A aproximação direta entre os dilemas éticos da modernidade e as categorias tradicionais da teoria literária, que Agamben somente anuncia no ensaio “Comédia”, é feita em O que resta de Auschwitz, especialmente no ponto em que mais uma vez Hegel é resgatado, e a pretensão “de apresentar a vergonha do sobrevivente como um conflito trágico” é recusada (AGAMBEN, 2008, p. 101). É preciso ter em mente também que a dimensão da “vergonha” é central no ensaio sobre Dante. “A teoria da vergonha - que Dante desenvolve no canto XXXI do Purgatório - é o fulcro em torno do qual se cumpre esse giro da culpa natural trágica a uma culpa pessoal cômica” (AGAMBEN, 2014, p. 35), assim como é central na argumentação de O que resta de Auschwitz, que pode encarado como um livro no qual Agamben apresenta uma chave de leitura possível para a literatura do século XX. A partir de Lévinas, mas depois de passar por Primo Levi e Franz Kafka (e preparando o terreno para alcançar Fernando Pessoa e Giorgio Manganelli), Agamben escreve: “a vergonha não deriva, como acontece na doutrina dos moralistas, da consciência de uma imperfeição ou de uma carência do nosso ser frente à qual tomamos distância”, pelo contrário - continua o autor - “[...] ela fundamenta-se na impossibilidade do nosso ser de dessolidarizar-se de si mesmo, na sua absoluta incapacidade de romper consigo próprio” (AGAMBEN, 2008, p. 109).

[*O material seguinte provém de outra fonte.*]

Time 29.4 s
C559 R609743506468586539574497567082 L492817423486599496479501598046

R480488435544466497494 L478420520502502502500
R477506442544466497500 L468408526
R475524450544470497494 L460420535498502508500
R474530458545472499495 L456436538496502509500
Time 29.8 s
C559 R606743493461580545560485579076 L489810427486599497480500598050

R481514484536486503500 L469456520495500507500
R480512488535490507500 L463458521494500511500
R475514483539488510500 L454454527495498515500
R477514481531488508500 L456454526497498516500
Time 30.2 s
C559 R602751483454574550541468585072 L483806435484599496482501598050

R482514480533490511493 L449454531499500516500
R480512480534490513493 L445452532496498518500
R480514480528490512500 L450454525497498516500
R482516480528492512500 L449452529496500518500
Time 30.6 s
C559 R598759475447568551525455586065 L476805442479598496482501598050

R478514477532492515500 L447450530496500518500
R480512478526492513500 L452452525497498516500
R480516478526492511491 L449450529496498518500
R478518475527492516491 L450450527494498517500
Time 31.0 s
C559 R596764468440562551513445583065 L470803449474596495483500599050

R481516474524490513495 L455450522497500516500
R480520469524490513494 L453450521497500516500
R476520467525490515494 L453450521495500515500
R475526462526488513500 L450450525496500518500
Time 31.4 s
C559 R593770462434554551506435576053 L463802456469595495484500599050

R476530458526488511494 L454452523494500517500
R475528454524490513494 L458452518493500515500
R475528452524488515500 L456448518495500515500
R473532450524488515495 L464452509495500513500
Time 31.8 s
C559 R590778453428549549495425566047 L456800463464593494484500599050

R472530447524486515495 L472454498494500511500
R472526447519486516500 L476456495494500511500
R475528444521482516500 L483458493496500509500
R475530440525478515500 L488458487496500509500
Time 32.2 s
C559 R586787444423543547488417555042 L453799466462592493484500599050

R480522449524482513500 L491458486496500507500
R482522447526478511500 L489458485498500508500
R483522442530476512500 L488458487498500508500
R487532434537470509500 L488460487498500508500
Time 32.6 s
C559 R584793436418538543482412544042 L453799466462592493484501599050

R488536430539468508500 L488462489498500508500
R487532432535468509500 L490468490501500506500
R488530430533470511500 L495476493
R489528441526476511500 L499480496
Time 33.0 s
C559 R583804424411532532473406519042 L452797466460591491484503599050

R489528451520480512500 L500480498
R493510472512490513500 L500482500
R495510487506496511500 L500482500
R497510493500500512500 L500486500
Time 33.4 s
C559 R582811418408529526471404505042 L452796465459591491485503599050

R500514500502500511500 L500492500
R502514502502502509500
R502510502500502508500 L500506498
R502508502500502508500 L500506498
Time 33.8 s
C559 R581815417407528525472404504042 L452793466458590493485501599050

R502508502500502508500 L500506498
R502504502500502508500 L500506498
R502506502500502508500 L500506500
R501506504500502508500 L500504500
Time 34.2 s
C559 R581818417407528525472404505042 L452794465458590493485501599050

Se fizer sentido apontar a falência das categorias essencialistas de “tragédia” e “comédia” no âmbito do romance de formação, o percurso feito até aqui leva à conclusão de que o discurso da formação (da Bildung, da educação, da forma, da imagem do mundo no sujeito e do sujeito no mundo) é também reconfigurado diante da falência das categorias essencialistas de “sujeito” e “mundo”. Em Proust, Kafka ou Fernando Pessoa, “[...] o sujeito não tem outro conteúdo senão a própria dessubjetivação, convertendo-se em testemunha do próprio desconcerto, da própria perda de si como sujeito” (AGAMBEN, 2008, p. 110). Esse contínuo arranjo e rearranjo das posições do sujeito no texto e no mundo será preocupação central para a ficção e sua teoria (de Augusto Monterroso a Jacques Derrida, por exemplo6), bem como uma tarefa que se anuncia - ao menos desde Dante - para a crítica do presente.